A North Dakota sheriff Monday dismissed a deadline from the Army Corps of Engineers as a meaningless move aimed only at reducing the government’s legal responsibility for hundreds of demonstrators.

The Corps “is basically kicking the can down the road, and all it is doing is taking the liability from the Corps and putting it on” the Standing Rock Sioux tribe, Morton County Sheriff Kyle Kirchmeier said.

The Corps said last week in a letter that all federal lands north of the Cannonball River will be closed to the public for “safety concerns” starting Dec. 5. The order includes the encampment called Oceti Sakowin, or Seven Council Fires camp.

The agency cited North Dakota’s oncoming winter and increasingly contentious clashes between protesters and police.

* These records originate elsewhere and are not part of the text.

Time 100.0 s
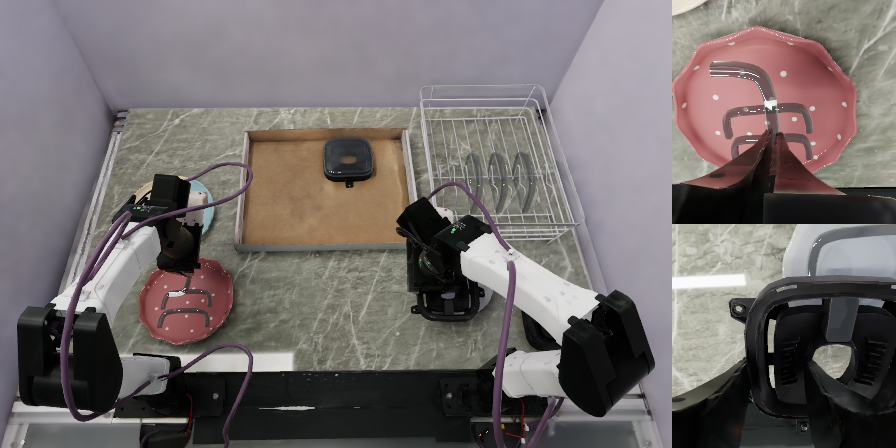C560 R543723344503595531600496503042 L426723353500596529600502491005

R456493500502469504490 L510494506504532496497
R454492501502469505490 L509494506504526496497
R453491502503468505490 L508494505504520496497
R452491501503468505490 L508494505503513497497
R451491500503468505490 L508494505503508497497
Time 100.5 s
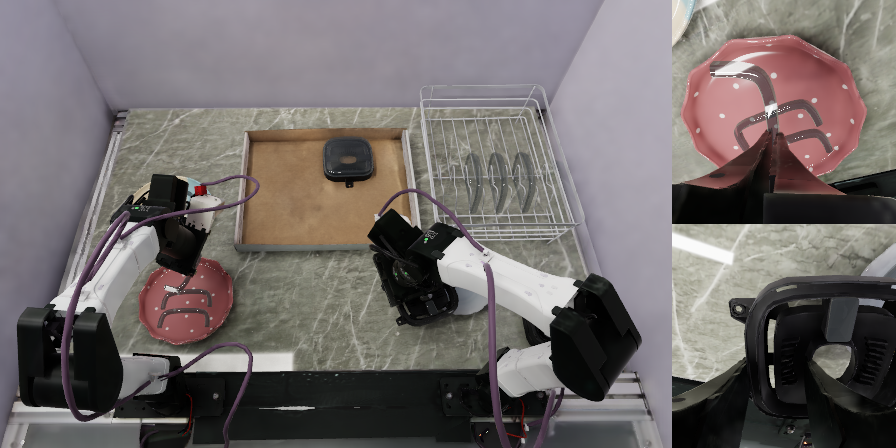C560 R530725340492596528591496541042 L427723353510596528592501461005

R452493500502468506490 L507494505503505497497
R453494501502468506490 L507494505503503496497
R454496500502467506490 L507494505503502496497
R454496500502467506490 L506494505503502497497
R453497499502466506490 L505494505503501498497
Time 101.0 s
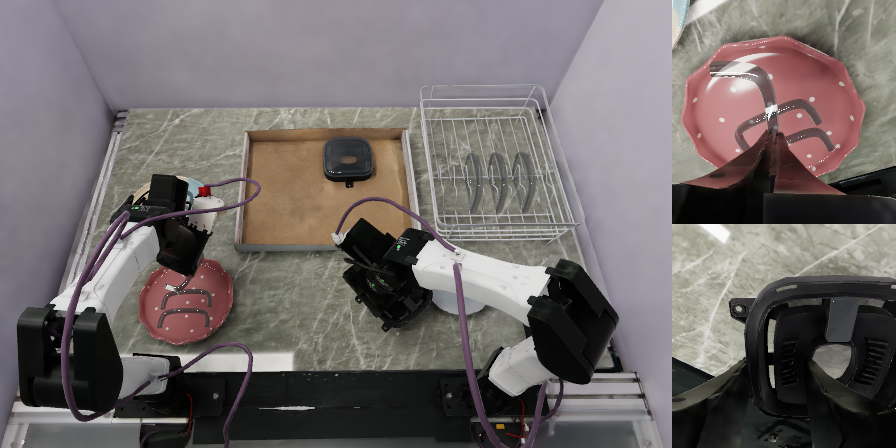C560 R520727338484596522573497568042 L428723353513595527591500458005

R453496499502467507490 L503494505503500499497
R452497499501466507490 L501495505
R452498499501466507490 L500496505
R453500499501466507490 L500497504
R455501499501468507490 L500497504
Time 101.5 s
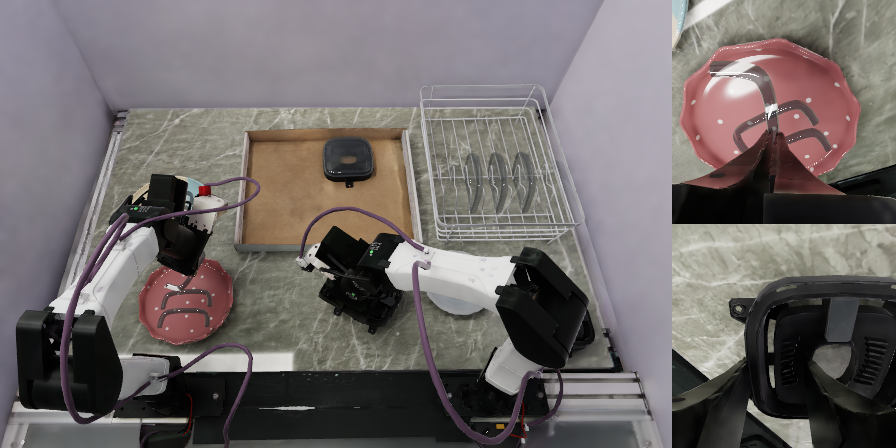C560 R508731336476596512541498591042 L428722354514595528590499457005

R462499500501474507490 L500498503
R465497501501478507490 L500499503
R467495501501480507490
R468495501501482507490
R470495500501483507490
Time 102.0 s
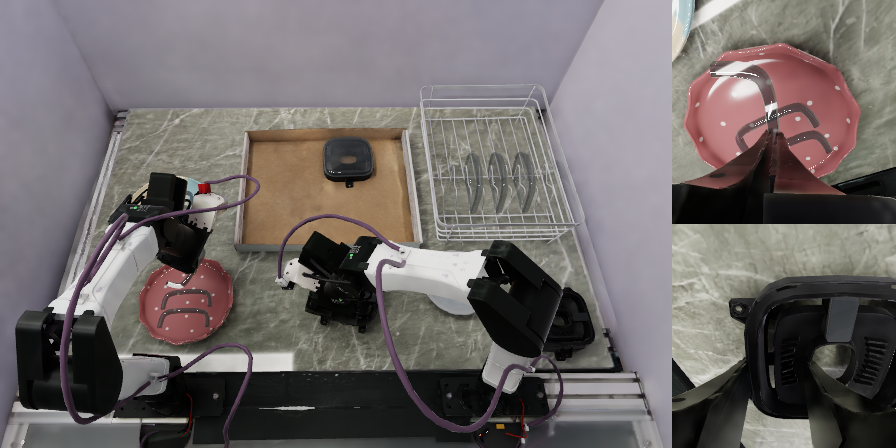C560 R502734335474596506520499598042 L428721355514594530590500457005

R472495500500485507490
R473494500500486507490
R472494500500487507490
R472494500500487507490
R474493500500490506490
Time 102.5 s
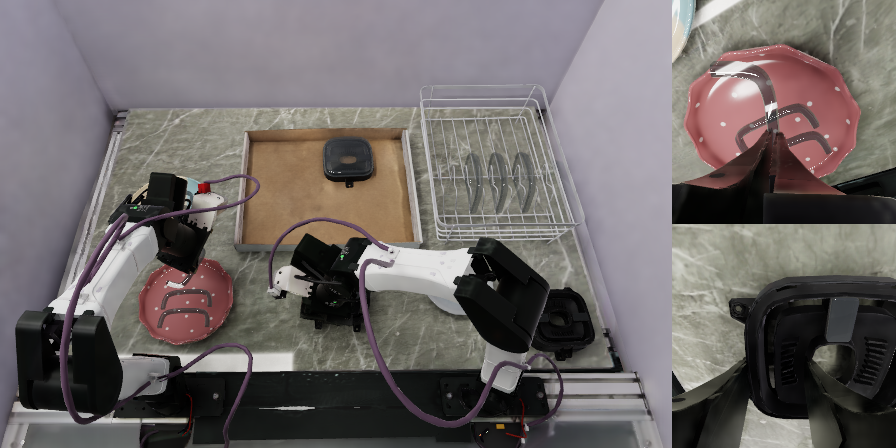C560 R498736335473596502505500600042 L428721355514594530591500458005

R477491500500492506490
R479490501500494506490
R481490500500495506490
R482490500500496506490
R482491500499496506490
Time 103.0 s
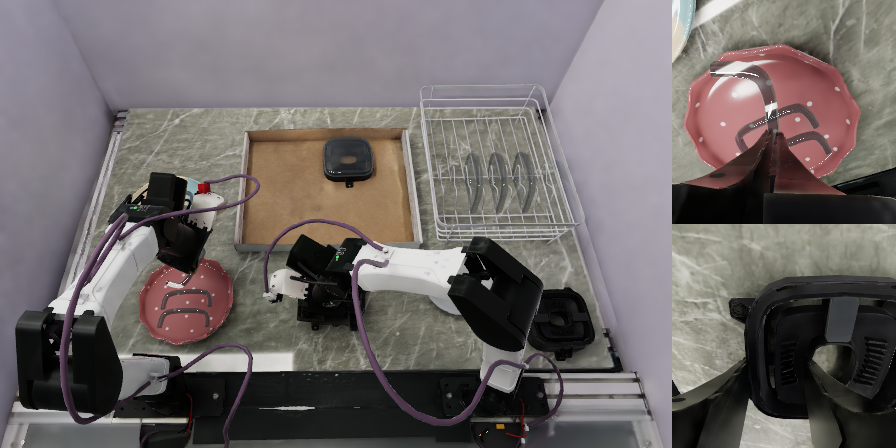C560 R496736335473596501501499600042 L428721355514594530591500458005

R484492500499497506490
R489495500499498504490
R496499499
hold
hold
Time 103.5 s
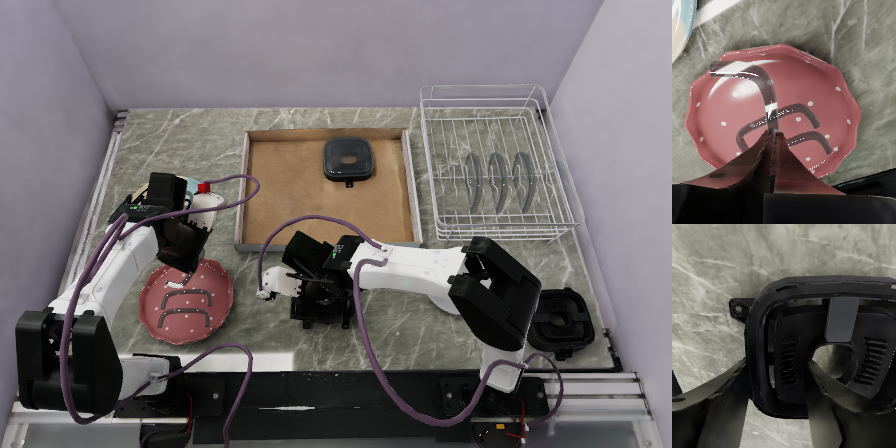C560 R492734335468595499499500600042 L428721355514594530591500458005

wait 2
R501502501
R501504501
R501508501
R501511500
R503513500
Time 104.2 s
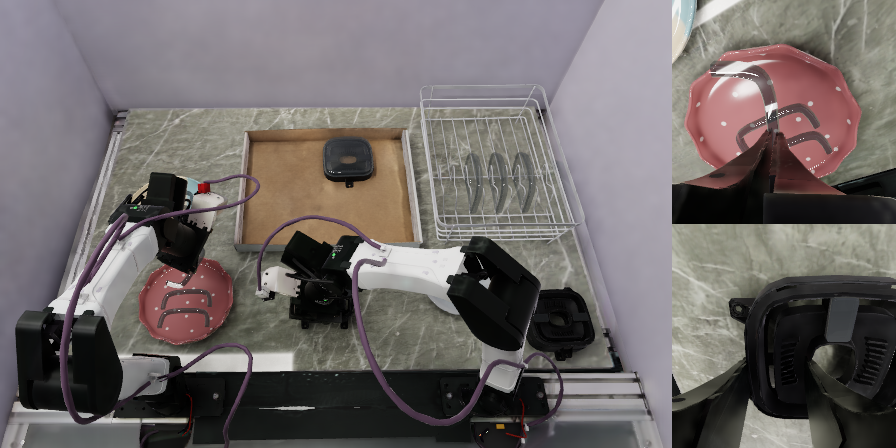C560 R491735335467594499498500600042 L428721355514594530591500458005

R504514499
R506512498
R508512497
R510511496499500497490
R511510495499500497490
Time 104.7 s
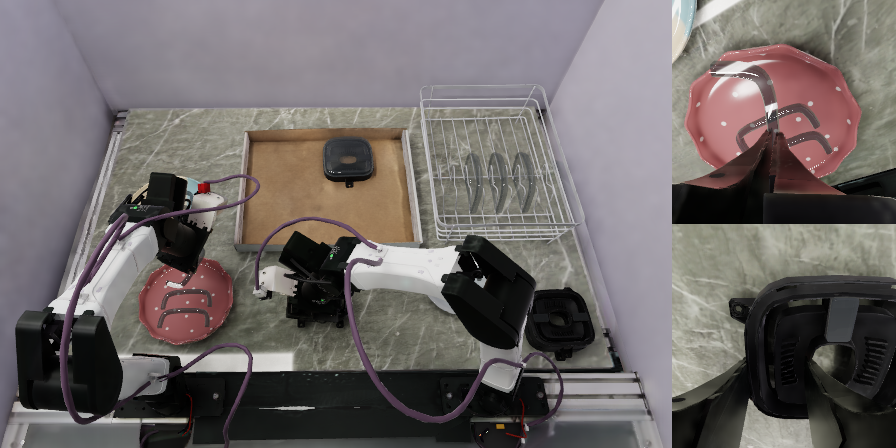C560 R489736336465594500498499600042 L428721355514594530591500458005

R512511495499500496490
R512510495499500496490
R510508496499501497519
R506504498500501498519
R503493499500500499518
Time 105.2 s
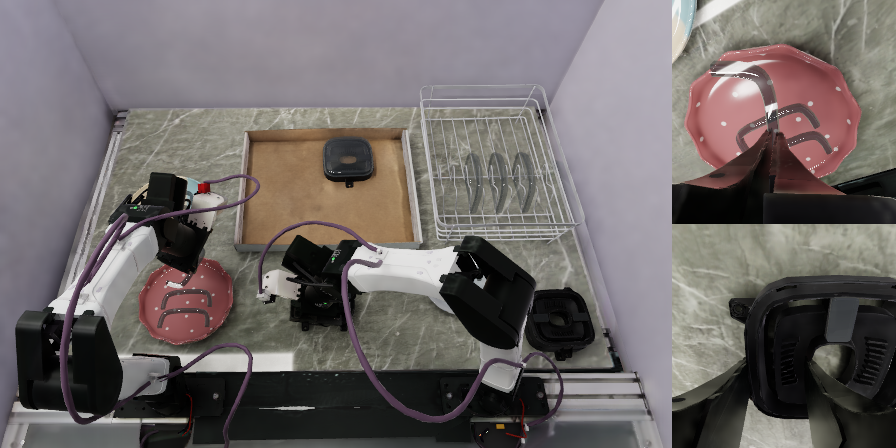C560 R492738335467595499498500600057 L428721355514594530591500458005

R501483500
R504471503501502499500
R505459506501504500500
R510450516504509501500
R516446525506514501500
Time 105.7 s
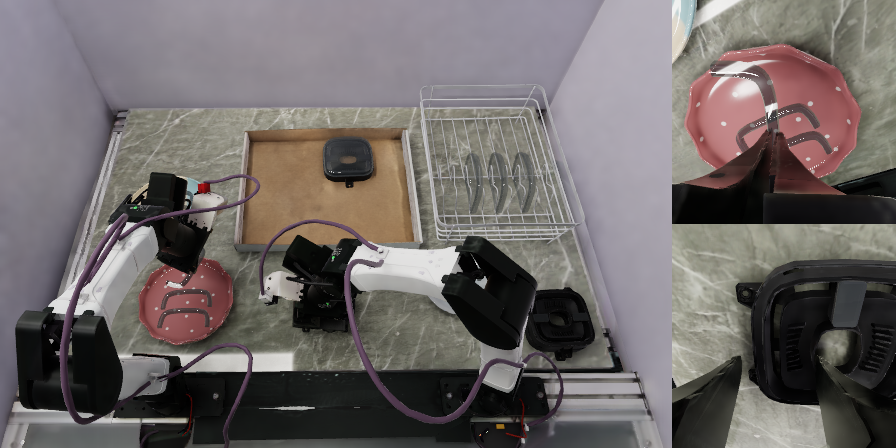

But in a statement issued late Sunday, the Corps said it “has no plans for forcible removal.”

Anyone on land north of the river, including the main protest camp, after the deadline may be prosecuted for trespassing.

Gov. Jack Dalrymple called the Corps’ position “very puzzling.”

“When you put out a pronouncement that people must leave your land by a certain date, I think you take on a responsibility to somehow bring that about,” Dalrymple said. “Clearly the responsibility of clearing that land now lies primarily with the Corps.”